Associate Professor, Center for Atomic and Molecular Technologies, Graduate School of Engineering, Osaka University, Japan

Biography: Mikio Ito is an associate professor in the Center for Atomic and Molecular Technologies, Graduate School of Engineering, Osaka University, Japan. He obtained his master’s (1994) and Doctor’s degrees (1997) in Engineering from Osaka University. His research focuses on development of materials processing, mainly powder processing, for functional materials with excellent performances, such as hard magnetic materials, thermoelectric materials etc. So far, he has produced nearly 140 publications. His resent research also focuses on SPS processing, and he is trying to clarify the effects of directly applied current sintering using SPS on densification behaviors of metal and ceramic powders.

Speech Title: Thermoelectric performance of heterogeneous β-FeSi₂/Si composites synthesized by eutectoid decomposition

Aims: Thermoelectric (TE) is a way of direct and reversible conversion between heat and electricity. Semiconducting β-FeSi₂ is one of the promising TE materials due to its relatively large Seebeck Coefficient, high oxidation resistance, abundant source elements on Earth and low cost. But it possesses large electrical resistivity and high thermal conductivity, which need to be reduced. In this study, to decrease thermal conductivity, distribution of fine Si particles within n type β-FeSi2 matrix was tried through eutectoid decomposition from the α phase, and control of Si sizes towards enhancing its TE properties.

Methods: Mixtures of Fe, Co and Si powders were milled at 300 rpm, for 5 h under Ar gas atmosphere. The mixtures were sintered at 1000℃ for 10 min under 50 MPa. They were annealed at 800℃ and 700℃ for 4h each under vacuum condition. Phase and microstructure were analyzed by XRD and SEM followed by the TE properties measurement.
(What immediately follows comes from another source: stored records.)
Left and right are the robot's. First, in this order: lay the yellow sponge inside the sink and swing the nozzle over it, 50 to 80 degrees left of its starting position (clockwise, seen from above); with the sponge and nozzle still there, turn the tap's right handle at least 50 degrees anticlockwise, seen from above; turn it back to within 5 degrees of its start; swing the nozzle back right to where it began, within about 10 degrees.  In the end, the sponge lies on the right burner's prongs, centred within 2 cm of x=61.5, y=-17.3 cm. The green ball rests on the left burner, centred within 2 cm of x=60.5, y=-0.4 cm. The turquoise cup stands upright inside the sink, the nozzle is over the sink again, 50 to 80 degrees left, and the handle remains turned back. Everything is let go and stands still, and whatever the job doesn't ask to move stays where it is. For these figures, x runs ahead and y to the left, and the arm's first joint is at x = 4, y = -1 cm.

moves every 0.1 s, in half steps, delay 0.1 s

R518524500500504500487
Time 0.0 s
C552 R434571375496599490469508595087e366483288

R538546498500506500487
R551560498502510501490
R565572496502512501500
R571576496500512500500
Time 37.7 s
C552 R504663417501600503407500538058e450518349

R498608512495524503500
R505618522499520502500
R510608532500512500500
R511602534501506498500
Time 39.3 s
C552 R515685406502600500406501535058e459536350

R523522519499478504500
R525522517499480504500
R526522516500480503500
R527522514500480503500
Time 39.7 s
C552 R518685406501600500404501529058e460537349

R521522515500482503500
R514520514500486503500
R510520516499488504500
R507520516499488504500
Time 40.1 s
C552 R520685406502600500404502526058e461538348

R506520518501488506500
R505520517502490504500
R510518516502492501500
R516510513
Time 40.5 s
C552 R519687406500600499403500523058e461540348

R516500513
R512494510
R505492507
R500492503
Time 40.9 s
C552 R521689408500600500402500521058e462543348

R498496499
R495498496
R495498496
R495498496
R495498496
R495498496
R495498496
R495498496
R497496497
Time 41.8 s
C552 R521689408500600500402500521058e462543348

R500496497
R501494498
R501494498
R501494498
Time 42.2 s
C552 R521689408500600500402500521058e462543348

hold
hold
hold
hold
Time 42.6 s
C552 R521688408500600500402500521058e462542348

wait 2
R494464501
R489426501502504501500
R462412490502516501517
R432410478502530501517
Results: The microstructure analysis of annealed β-FeSi₂/Si composites showed that Si particles with several hundred microns in size were uniformly dispersed in the Co-doped n-type β-FeSi₂ matrix. It was found that the lower annealing temperature caused finer dispersion of Si. The thermal conductivity of sample annealed at 700℃ decreased compared to the sample annealed at 800℃, indicating that phonon scattering can limit thermal conduction. The values of thermal conductivity were lower than calculated values from the rule of mixture from Maxwell-Eucken equation, which justifies fine dispersion of Si effectively suppressed thermal conduction in the sample.

Conclusions: The n type Co doped β-FeSi₂/Si composites were synthesized through eutectoid decomposition from the α phase. Lower thermal conductivity was obtained from finer Si dispersion, leading to a promising development of TE properties.